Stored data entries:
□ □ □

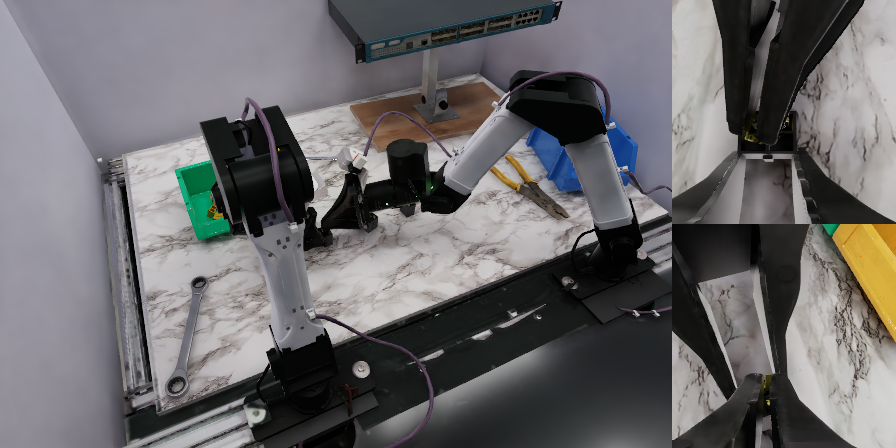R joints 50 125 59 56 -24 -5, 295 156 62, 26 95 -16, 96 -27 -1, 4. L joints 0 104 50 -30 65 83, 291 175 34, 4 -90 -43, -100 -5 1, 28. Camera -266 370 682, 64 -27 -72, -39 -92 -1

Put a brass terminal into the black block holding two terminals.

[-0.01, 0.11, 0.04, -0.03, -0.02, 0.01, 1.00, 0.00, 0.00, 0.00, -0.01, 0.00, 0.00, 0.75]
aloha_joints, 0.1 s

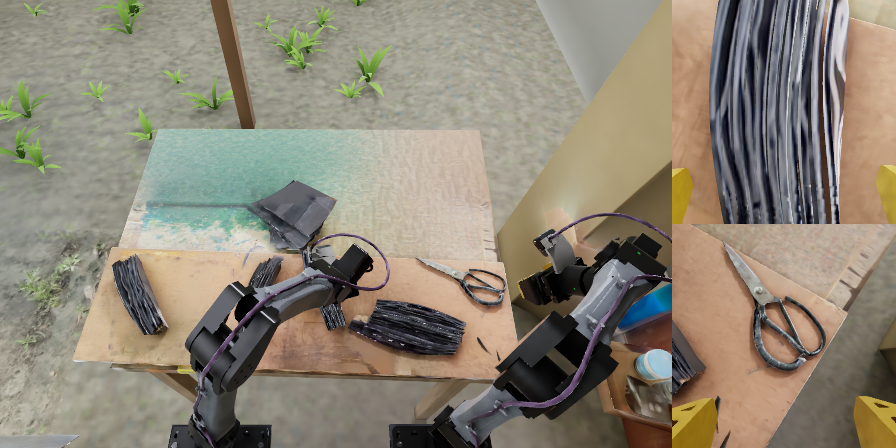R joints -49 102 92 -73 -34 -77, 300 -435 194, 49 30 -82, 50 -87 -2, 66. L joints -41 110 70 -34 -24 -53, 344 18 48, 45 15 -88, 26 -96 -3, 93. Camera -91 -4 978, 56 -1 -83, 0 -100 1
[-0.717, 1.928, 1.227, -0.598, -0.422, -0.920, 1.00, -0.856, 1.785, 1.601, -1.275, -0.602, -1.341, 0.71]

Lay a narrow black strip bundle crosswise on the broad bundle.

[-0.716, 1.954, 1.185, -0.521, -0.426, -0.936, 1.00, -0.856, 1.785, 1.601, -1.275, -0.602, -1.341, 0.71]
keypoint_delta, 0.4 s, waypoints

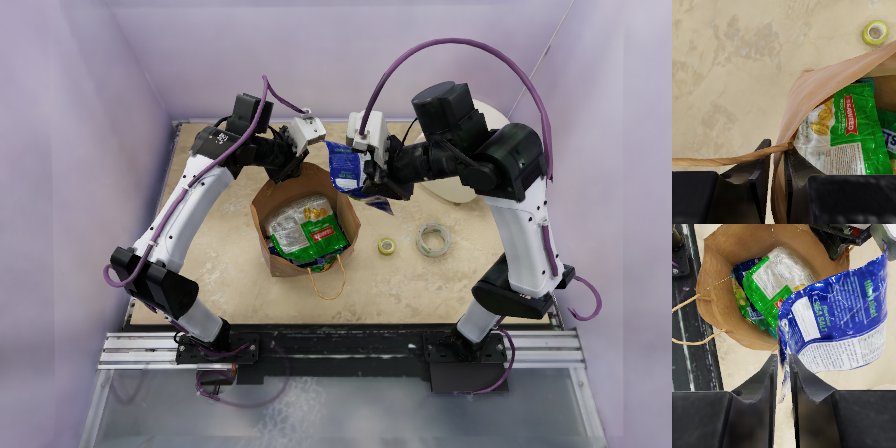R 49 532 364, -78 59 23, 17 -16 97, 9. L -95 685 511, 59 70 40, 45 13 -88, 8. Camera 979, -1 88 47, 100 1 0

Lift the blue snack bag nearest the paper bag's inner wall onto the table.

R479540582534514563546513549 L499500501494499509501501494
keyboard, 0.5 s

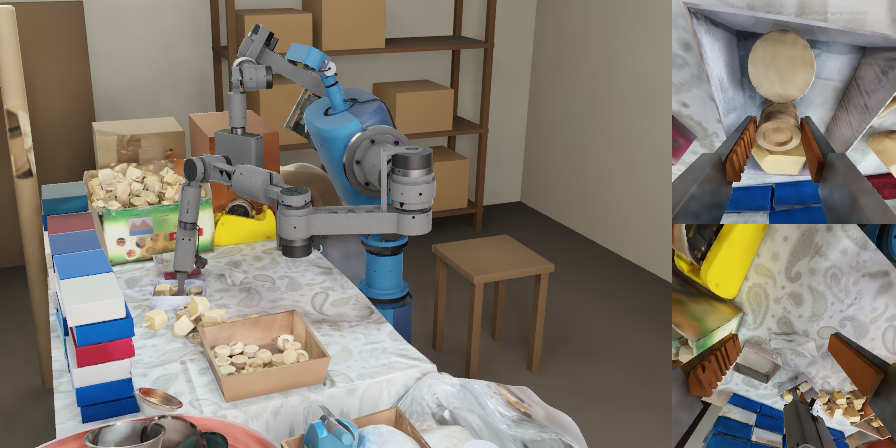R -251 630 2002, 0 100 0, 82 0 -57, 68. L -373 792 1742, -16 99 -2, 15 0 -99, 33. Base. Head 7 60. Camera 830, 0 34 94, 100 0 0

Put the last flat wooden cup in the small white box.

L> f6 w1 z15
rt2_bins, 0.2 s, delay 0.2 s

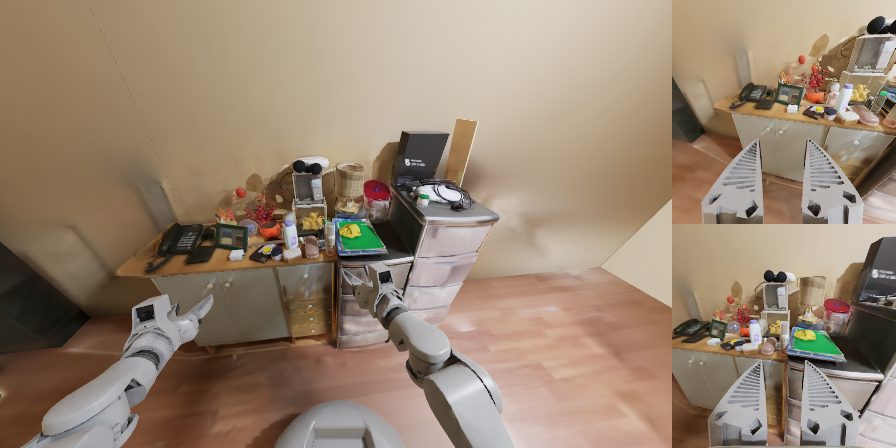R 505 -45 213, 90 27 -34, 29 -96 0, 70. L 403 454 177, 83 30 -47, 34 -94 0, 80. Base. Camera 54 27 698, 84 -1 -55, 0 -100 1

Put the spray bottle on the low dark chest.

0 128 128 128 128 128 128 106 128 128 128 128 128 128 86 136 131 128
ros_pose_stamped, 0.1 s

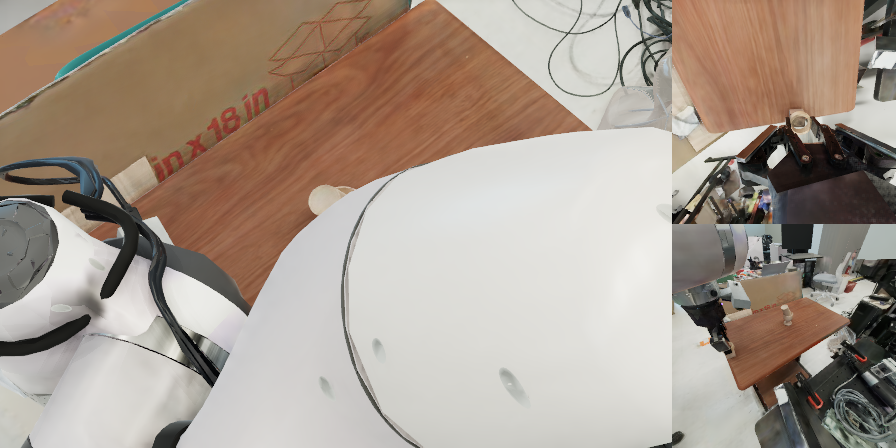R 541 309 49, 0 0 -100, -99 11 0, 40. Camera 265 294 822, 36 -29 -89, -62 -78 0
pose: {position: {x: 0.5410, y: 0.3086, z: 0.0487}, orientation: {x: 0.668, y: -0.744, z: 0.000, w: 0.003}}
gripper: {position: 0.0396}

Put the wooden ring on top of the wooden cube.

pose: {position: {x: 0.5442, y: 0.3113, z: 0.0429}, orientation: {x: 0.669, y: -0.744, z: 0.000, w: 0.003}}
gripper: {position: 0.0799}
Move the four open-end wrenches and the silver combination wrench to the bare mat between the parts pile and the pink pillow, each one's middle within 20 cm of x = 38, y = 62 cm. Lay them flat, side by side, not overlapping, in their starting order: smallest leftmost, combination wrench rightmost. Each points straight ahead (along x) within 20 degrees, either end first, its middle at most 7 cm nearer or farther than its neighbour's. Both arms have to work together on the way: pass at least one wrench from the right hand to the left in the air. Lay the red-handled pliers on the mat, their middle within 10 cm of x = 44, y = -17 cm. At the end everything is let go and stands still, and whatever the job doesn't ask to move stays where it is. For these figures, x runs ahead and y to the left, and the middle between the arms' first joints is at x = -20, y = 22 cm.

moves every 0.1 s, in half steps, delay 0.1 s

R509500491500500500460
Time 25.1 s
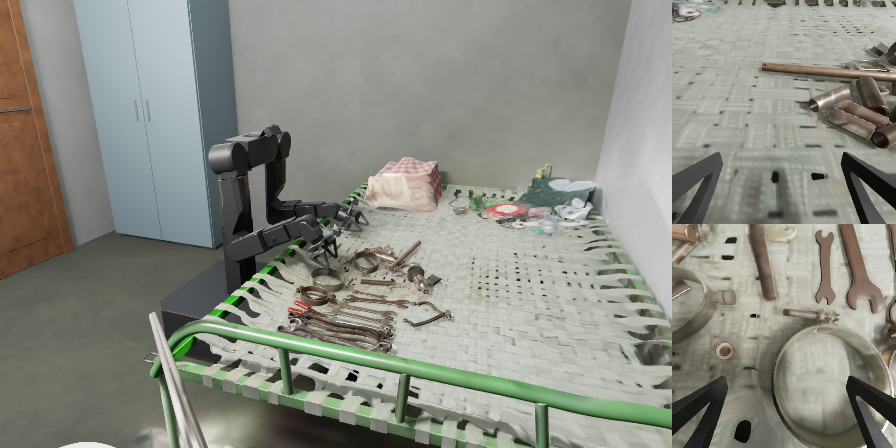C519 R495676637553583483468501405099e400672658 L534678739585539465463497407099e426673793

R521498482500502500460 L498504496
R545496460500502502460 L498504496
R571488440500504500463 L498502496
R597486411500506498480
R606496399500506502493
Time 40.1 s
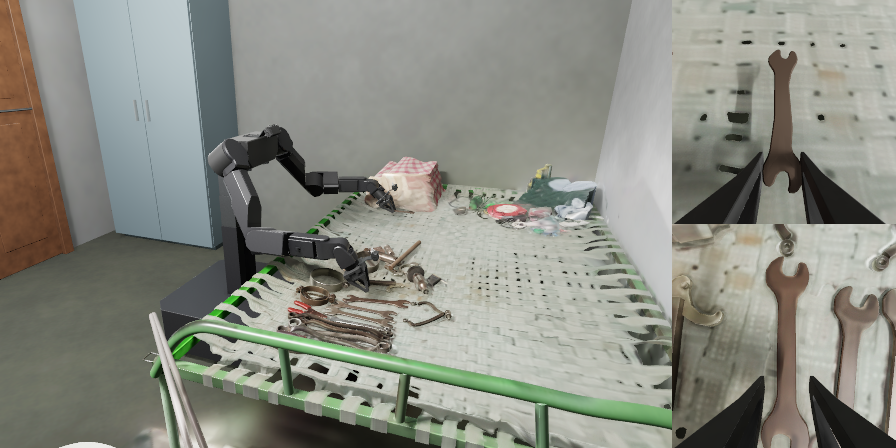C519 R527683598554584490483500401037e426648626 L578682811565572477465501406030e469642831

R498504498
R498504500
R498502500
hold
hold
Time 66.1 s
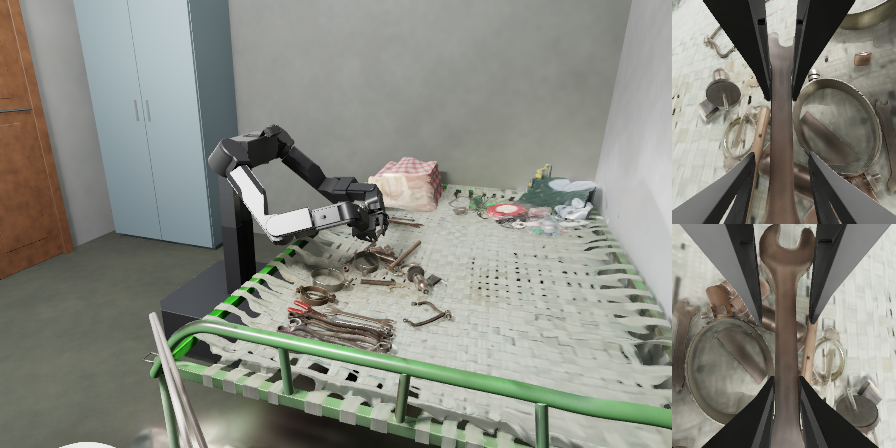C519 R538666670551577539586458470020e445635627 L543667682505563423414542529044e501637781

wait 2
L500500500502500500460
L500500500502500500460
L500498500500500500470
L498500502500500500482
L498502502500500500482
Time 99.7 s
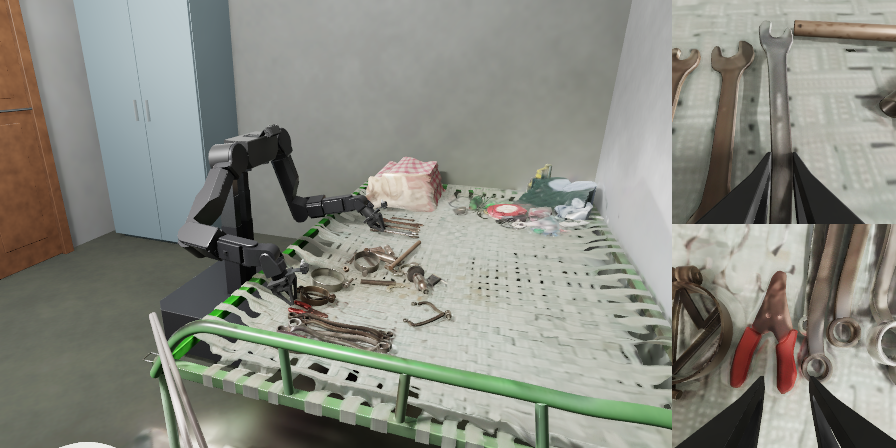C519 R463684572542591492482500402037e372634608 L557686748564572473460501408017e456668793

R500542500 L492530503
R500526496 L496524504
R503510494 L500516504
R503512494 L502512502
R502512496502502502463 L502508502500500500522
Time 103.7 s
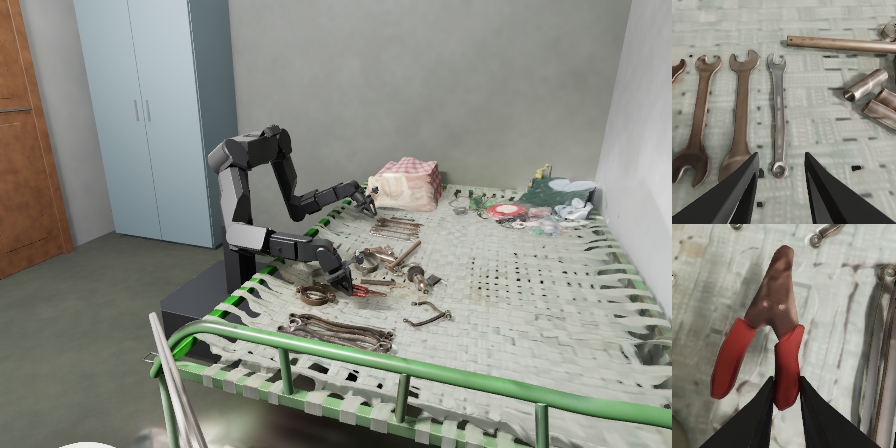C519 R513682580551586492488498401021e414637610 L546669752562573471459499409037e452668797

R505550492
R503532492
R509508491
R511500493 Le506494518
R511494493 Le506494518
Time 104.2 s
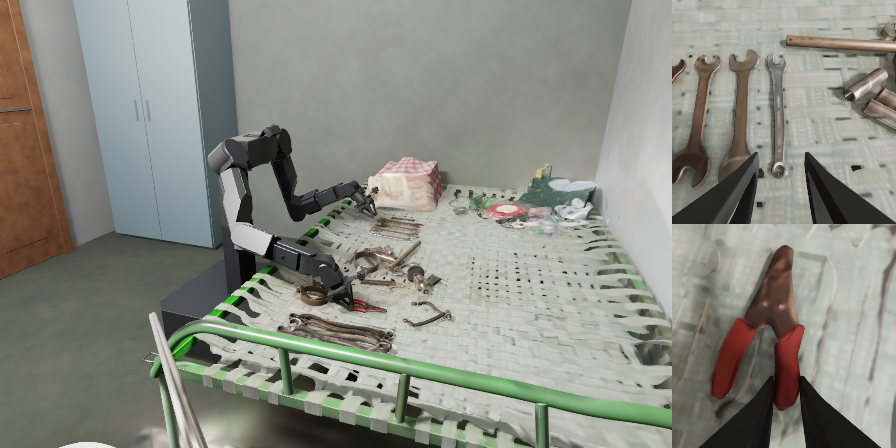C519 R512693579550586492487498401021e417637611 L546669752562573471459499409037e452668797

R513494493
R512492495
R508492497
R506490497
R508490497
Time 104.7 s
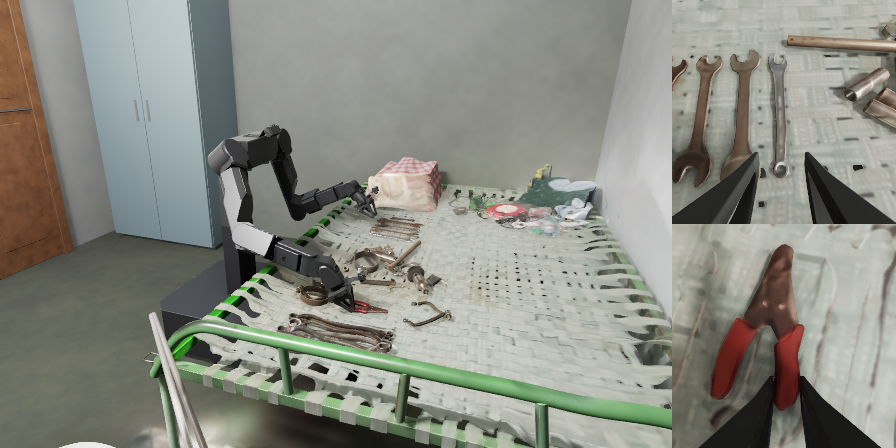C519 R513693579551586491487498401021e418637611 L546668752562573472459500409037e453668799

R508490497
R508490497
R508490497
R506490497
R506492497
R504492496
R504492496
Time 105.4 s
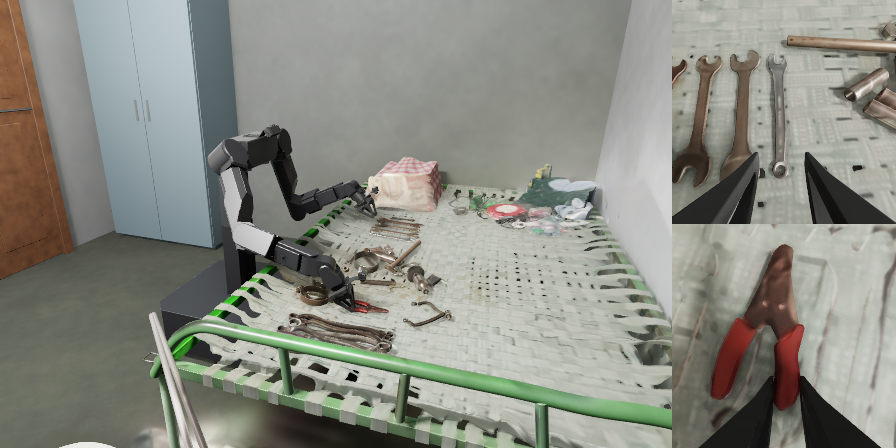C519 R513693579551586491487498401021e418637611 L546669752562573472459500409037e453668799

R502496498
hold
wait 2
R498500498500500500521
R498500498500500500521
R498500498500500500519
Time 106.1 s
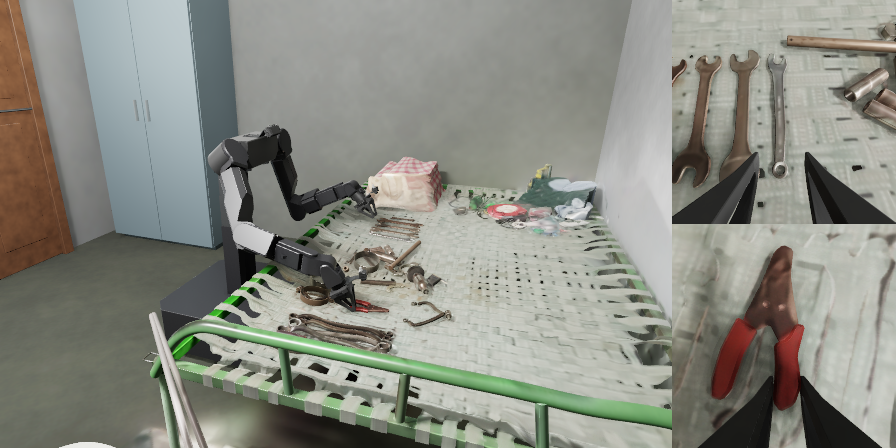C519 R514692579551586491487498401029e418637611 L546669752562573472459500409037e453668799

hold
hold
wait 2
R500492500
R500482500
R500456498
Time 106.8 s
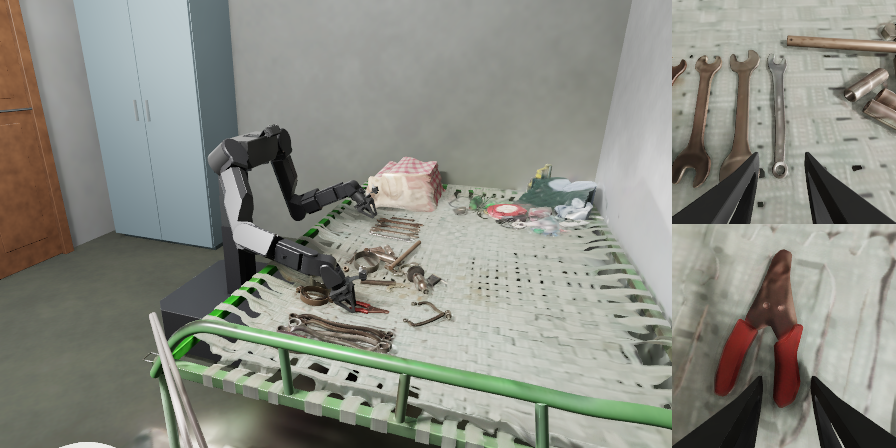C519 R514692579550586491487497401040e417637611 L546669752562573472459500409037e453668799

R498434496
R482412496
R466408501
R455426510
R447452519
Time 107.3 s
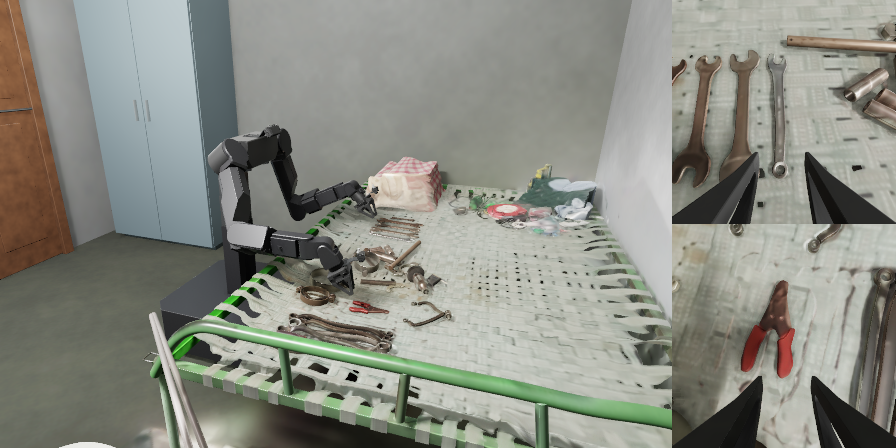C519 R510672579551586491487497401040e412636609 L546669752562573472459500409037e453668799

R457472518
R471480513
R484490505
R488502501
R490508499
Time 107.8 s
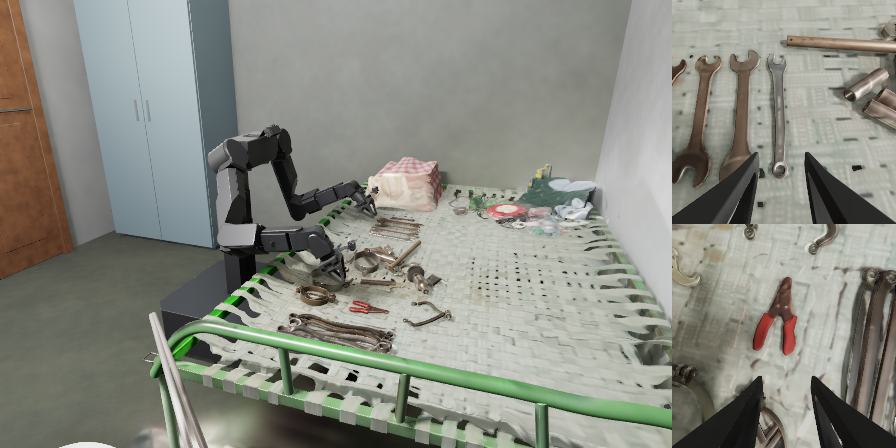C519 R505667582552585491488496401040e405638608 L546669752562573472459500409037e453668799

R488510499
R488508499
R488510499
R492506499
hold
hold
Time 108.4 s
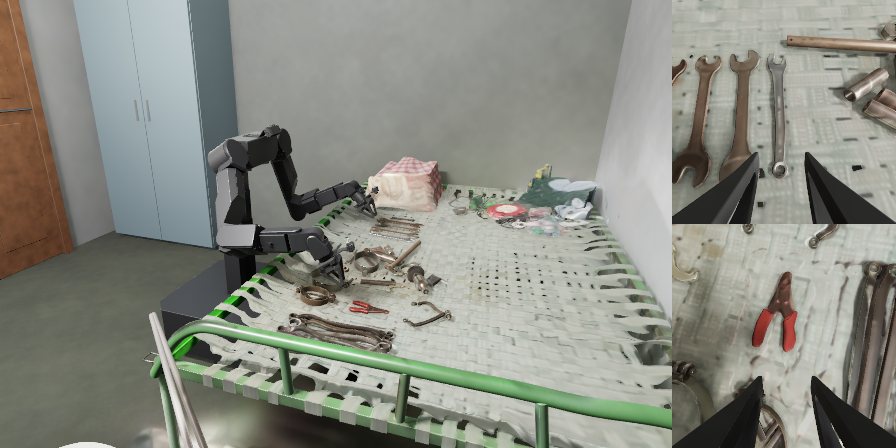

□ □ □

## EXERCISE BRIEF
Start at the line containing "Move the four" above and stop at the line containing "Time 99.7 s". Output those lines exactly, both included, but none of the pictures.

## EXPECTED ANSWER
Move the four open-end wrenches and the silver combination wrench to the bare mat between the parts pile and the pink pillow, each one's middle within 20 cm of x = 38, y = 62 cm. Lay them flat, side by side, not overlapping, in their starting order: smallest leftmost, combination wrench rightmost. Each points straight ahead (along x) within 20 degrees, either end first, its middle at most 7 cm nearer or farther than its neighbour's. Both arms have to work together on the way: pass at least one wrench from the right hand to the left in the air. Lay the red-handled pliers on the mat, their middle within 10 cm of x = 44, y = -17 cm. At the end everything is let go and stands still, and whatever the job doesn't ask to move stays where it is. For these figures, x runs ahead and y to the left, and the middle between the arms' first joints is at x = -20, y = 22 cm.

moves every 0.1 s, in half steps, delay 0.1 s

R509500491500500500460
Time 25.1 s
C519 R495676637553583483468501405099e400672658 L534678739585539465463497407099e426673793

R521498482500502500460 L498504496
R545496460500502502460 L498504496
R571488440500504500463 L498502496
R597486411500506498480
R606496399500506502493
Time 40.1 s
C519 R527683598554584490483500401037e426648626 L578682811565572477465501406030e469642831

R498504498
R498504500
R498502500
hold
hold
Time 66.1 s
C519 R538666670551577539586458470020e445635627 L543667682505563423414542529044e501637781

wait 2
L500500500502500500460
L500500500502500500460
L500498500500500500470
L498500502500500500482
L498502502500500500482
Time 99.7 s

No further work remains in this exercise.